I have pasted my primary comment from this forum below so you don't have to find it
"People don't seem to understand that you can't have it both ways. You can't hold a fixed 10% limit of SBD/Steem and then hold the peg. You could hold the peg temporarily if you had unlimited ability to print SBD, but as a debt instrument if you printed too much then after some downward movement if everyone called them at once for conversion to get their 1 USD worth of Steem , it would collapse the value of Steem. A hard pegged SBD is a stability problem for the instrument which has to underwrite the stability. This is why it was designed as a soft peg in the first place with a limit on supply as a % of the market cap of Steem. SBD goes down interest rates can bring it back up , in contrast if the SBD goes up it will increase author rewards value and increase conversion of user SBD into Steem, which in turn as the steem price goes up further increases the supply of SBD in payouts up which puts more downward pressure on SBD.

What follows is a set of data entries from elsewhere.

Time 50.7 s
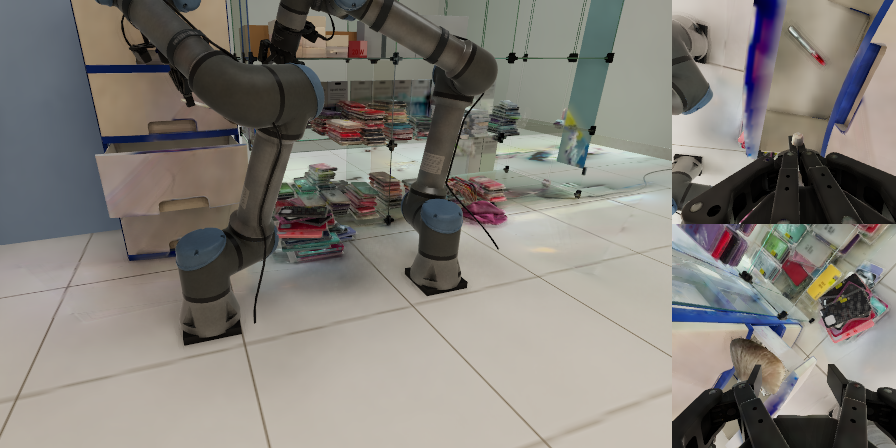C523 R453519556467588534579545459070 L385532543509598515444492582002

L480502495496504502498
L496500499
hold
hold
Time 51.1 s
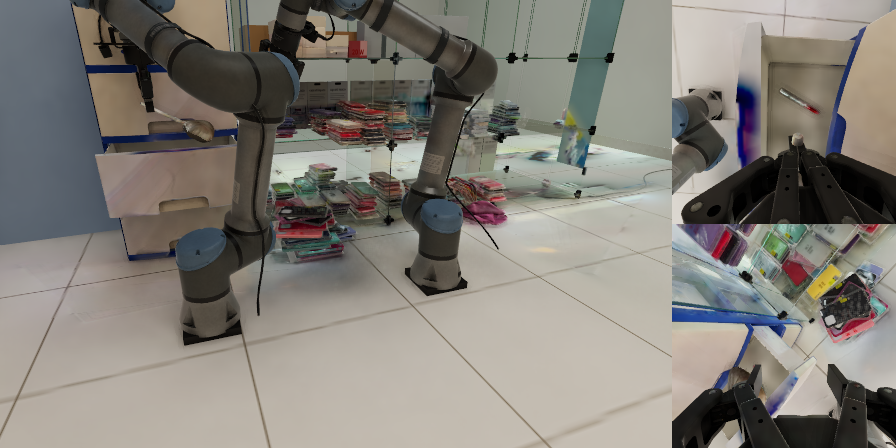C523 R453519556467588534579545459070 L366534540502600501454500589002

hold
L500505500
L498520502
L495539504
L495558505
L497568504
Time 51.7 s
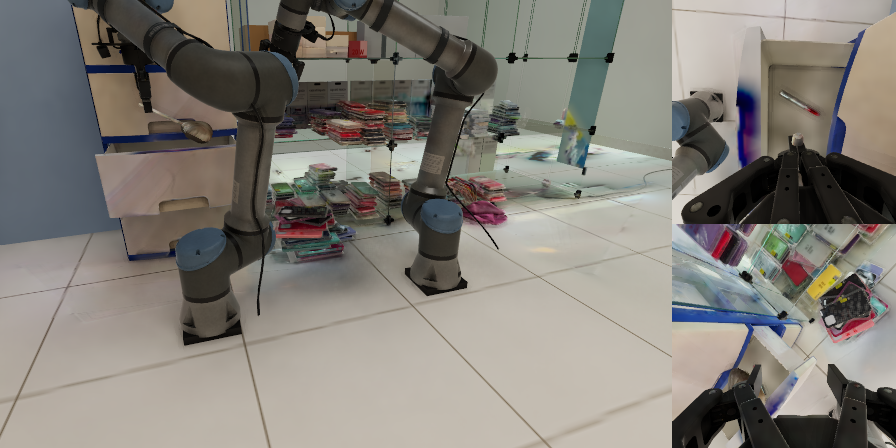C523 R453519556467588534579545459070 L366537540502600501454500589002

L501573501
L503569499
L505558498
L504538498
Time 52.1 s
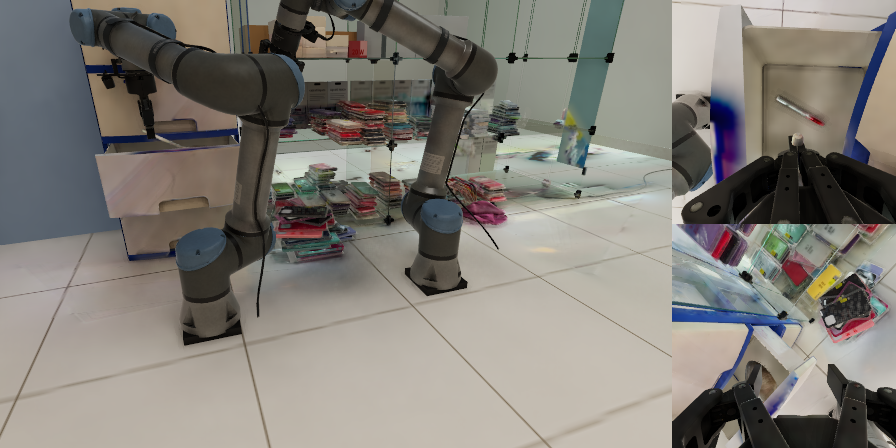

Fixed pegs just don't work; unless you match them directly with the underling asset (ie this would involve banking one USD in an fiat based account for every SBD , just look at the conjecture about Tether and if they are actually doing this). You can't just print money on a real world pair without having something backing it (just look at the relative value of a USD denominated bank account in Zimbabwe held with the new USD pegged Zimbabwe dollars) . Financial systems have to be stress tested for extreme fluctuation so the whole system does not collapse. The recent price spike and subsequent increase in supply of SBD and lowering of the price of SBD is a system that is working, not broken. This is how it was designed to work. Stability in currencies comes from having large stable GDP being transacted in that currency. Its the incredible volume of regular nominal monetary transactions and flows which creates the stability. You can't create a stable currency then invite commerce. You have to bring commerce to the currency, then when the nominal transaction based flows dwarf the speculative flows you will end up with a stable currency. So unfortunately its a little chicken and egg, and simply takes a long time to develop those transaction based monetary flows."